In the name of the God of all mercy. Amen.
Good and evil may be among the most complicated concepts that humanity endeavors to understand. It’s elusive, because it seems so simple. There is good in the world. There is evil in the world. And we usually think those are pretty clearly differentiated.
Popular culture would often have you believe it’s clear. Most movies and TV shows and fictional books have a clear “good guy” and a clear “bad guy”. Earlier in this pandemic, one of the ways that Michael and I passed our time in quarantine – particularly in the early days, when we held it very strictly – was that we endeavored to watch all of the Marvel super hero movies. We have a friend who is an aficionado of such things, and he guided us in the ideal order in which to watch the films. There are currently 24 films in the series, so it is no small undertaking. To date, we’ve gotten through most of them – I think we only have two or three left. And while there were some we liked more than others, and some that Michael liked and I didn’t, and vice versa – one of the common themes that straddled all of the films was good and evil. And though we often did see less than flattering sides of some of the protagonists, throughout the series, there tended to be pretty stark lines between those who were “good” – even if they weren’t perfect, and those who were “evil” – even if their evil was rooted in some past pain.
But life outside of fiction almost never works that way. Good and evil are much more often in flux between one another, and blended into one another. It reminds me of a line from my favorite TV show – the West Wing. President Bartlet is reflecting on his job and he says, “Every once in a while, there’s a day with an absolute right and an absolute wrong. But those days almost always include body counts. Other than that, there aren’t very many un-nuanced moments…” And that’s kind of how it is for us. There really aren’t very many un-nuanced moments in our lives.
So with that reality in mind, we encounter these lessons from the sacred texts today. First, we meet Joseph, of the Hebrew Scriptures, and his brothers. You may remember, Joseph is the one who was sold into slavery by those same brothers, and carried off into Egypt from the Promised Land. In time, he beats all the odds and rises up to leadership and prominence in the Egyptian empire. By this point in the story, his brothers and his father had followed him to Egypt to feast on his kindness in the midst of a famine. Of his goodness, Joseph helps them out. But now their father has died and the brothers fear that Joseph’s kindness will end.
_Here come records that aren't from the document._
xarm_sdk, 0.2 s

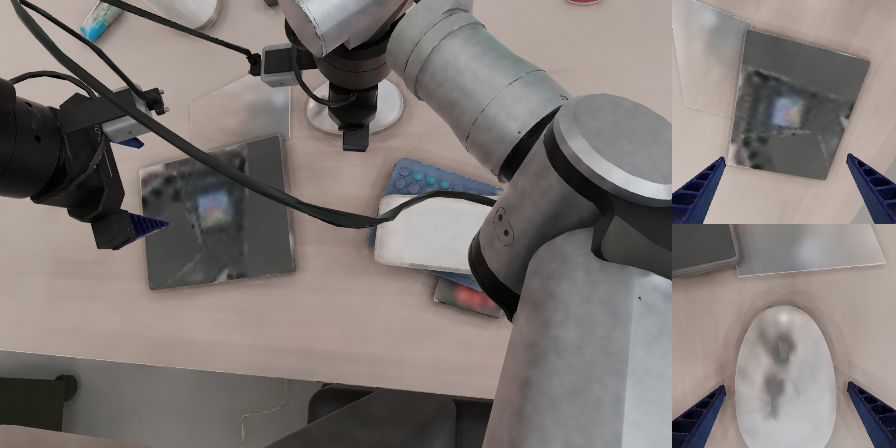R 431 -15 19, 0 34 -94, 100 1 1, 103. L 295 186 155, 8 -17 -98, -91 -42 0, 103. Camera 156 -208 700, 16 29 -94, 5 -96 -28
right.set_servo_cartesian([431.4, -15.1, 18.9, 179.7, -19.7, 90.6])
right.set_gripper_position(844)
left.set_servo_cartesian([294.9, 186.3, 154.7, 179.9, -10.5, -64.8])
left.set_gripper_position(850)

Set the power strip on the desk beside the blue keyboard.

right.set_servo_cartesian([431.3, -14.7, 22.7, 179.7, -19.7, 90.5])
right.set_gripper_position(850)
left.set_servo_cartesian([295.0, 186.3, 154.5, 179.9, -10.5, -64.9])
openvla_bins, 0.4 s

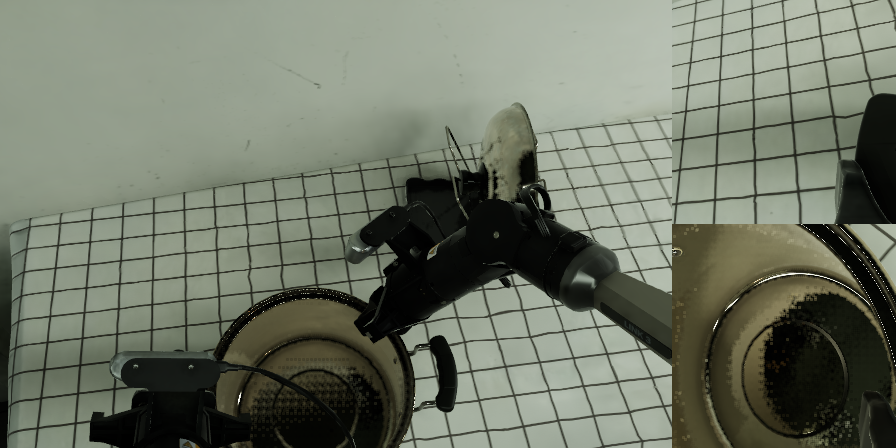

In an act of maturity that most of us could only aspire to, Joseph once again looks on his brothers with compassion. He looks at the experience with a long eye – seeing not just his brothers’ corruption, but also the good that God brought out of even their evil intentions. He sees that there are nuances to his reality, and so he errs on the side of kindness and forgiveness.
Several centuries later, we have Jesus teaching and interpreting these very same kinds of scriptures. And in the context of this inheritance the disciples ask Jesus, “just how many times should we forgive?” And the answer is, as many times as it takes. As many times as it takes – not to change your offender, but to change yourself.
Because that’s what forgiveness really is – it’s finding a way to see the world differently than your initial circumstances might lead you to see it. It’s finding the nuance in your experience, and finding that your world will be better and more tolerable if you can begin to see it with grace and mercy, instead of anger and resentment.
When we forgive it changes us. No one else – just us.
Of course, that doesn’t mean we’re called to be doormats. When relationships in our lives are toxic to our spiritual and emotional health, it is sometimes better to walk apart. But hanging on to the anger and resentment of our experience will only hold us back. Learning to live into forgiveness will free us. And that’s why it’s something we have to keep doing as many times as it takes. Because forgiveness isn’t a one-off solution. It’s the sum of forgiving again and again until we find that freedom that’s promised. It’s learning to live into forgiveness, not simply saying, “I forgive them,” through clenched teeth and smoldering rage.
It takes time, and practice, and persistence. It’s a discipline – like all of our Christian callings. Following Christ, and living in community, and taking these stories into our hearts and our lives is just one part of the journey. Amen.